Portfolio Frontier Mathematics

Lorenzo Naranjo

Fall 2026

Introduction

The Tradeoff

In modern portfolio theory, the tradeoff between risk and return determines investment decisions.
It is customary to use the variance of investment returns as a proxy for risk, whereas expected return quantifies its reward.
Even though the variance might not be the best statistic to quantify the risk embedded in a risk-averse utility function, it is the proper statistical moment to represent linear pricing functionals without arbitrage opportunities (e.g.
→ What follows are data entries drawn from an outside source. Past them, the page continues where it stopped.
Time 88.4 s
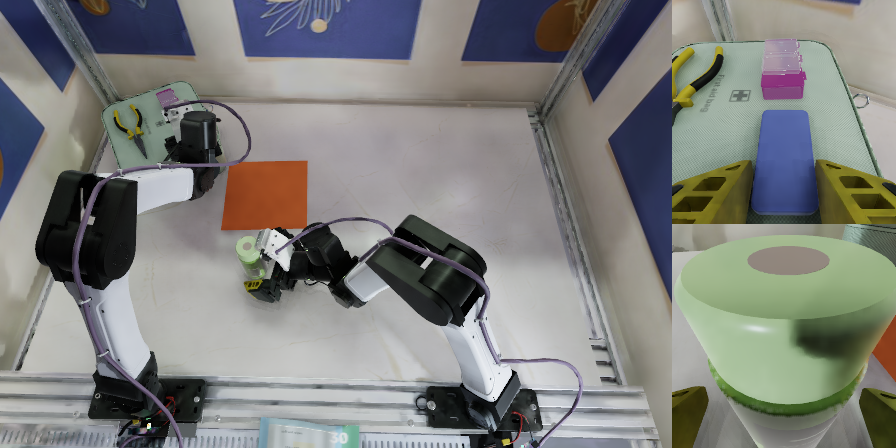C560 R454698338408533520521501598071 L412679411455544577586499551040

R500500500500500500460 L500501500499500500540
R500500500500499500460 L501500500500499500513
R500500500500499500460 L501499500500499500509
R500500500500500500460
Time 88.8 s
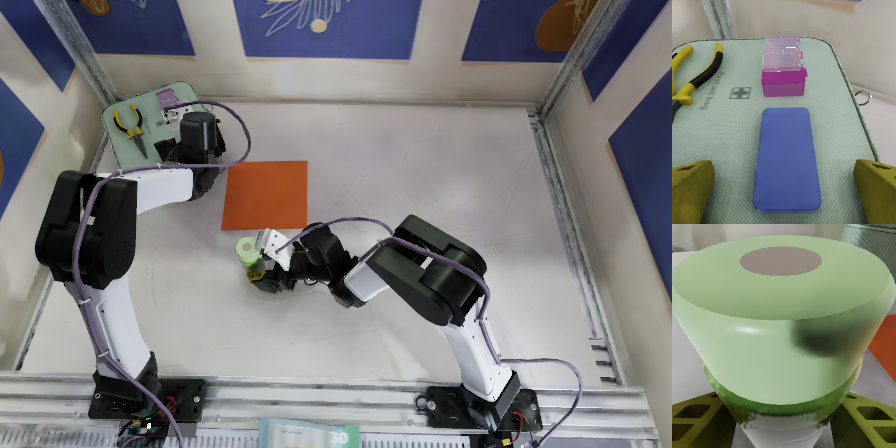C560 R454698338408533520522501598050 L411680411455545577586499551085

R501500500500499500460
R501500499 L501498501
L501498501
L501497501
Cochrane 2009).
- Mean-variance analysis is always right.
- Might not be the best way to map utility functions.
- Investors might prefer inefficient portfolios that have other characteristics such as skewness, kurtosis, different exposures to other sources of consumption growth risk, etc.

Diversification

Markowitz (1952) was the first to put into solid foundations the analysis of the investment problem.
He showed that by combining risky assets, it is possible to diversify away part of the risk contributed by each asset.
The remaining portfolio risk cannot be diversified, i.e., it is systematic.
Therefore, for a given level of target expected return, it is then possible to find a combination of the risky assets that would achieve a minimum level of variance.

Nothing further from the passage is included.